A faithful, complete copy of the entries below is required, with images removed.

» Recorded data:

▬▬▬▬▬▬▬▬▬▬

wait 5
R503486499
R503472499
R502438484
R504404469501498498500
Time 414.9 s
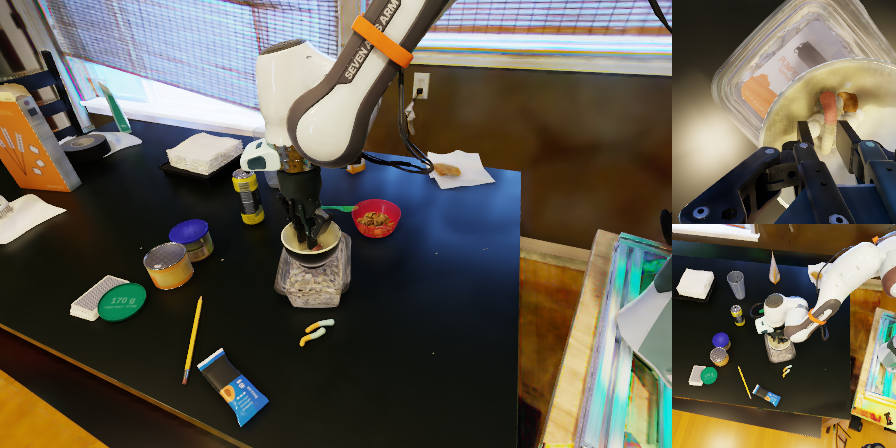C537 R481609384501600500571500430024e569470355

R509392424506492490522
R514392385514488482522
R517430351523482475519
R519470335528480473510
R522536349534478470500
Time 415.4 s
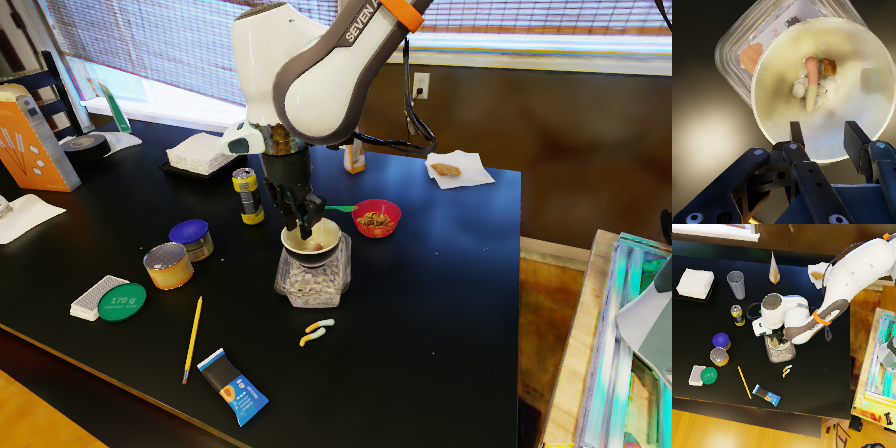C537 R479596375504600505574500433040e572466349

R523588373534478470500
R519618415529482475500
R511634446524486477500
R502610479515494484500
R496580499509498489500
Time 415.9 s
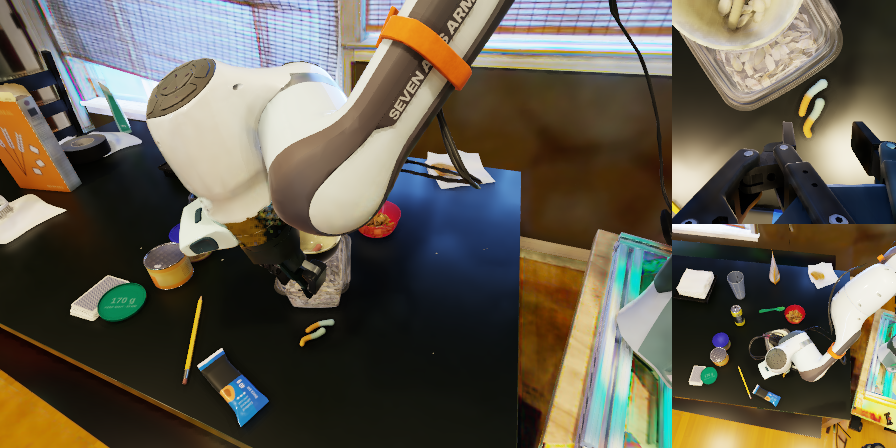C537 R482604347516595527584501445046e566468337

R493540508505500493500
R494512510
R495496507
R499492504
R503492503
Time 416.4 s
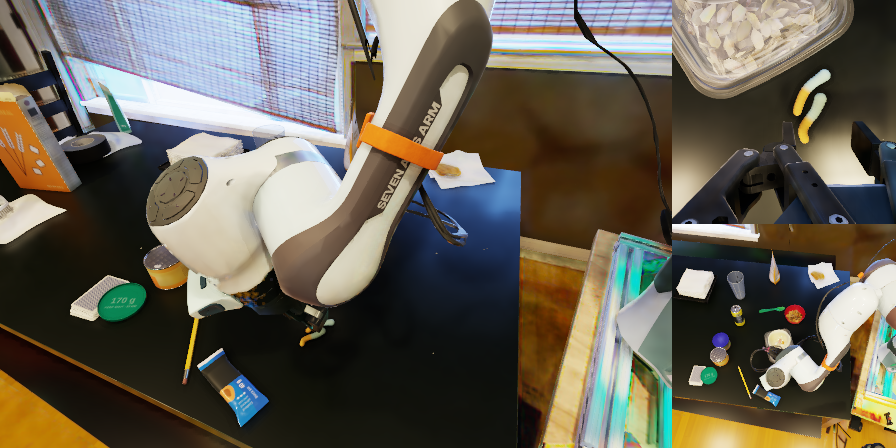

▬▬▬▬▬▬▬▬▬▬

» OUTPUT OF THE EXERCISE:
wait 5
R503486499
R503472499
R502438484
R504404469501498498500
Time 414.9 s
C537 R481609384501600500571500430024e569470355

R509392424506492490522
R514392385514488482522
R517430351523482475519
R519470335528480473510
R522536349534478470500
Time 415.4 s
C537 R479596375504600505574500433040e572466349

R523588373534478470500
R519618415529482475500
R511634446524486477500
R502610479515494484500
R496580499509498489500
Time 415.9 s
C537 R482604347516595527584501445046e566468337

R493540508505500493500
R494512510
R495496507
R499492504
R503492503
Time 416.4 s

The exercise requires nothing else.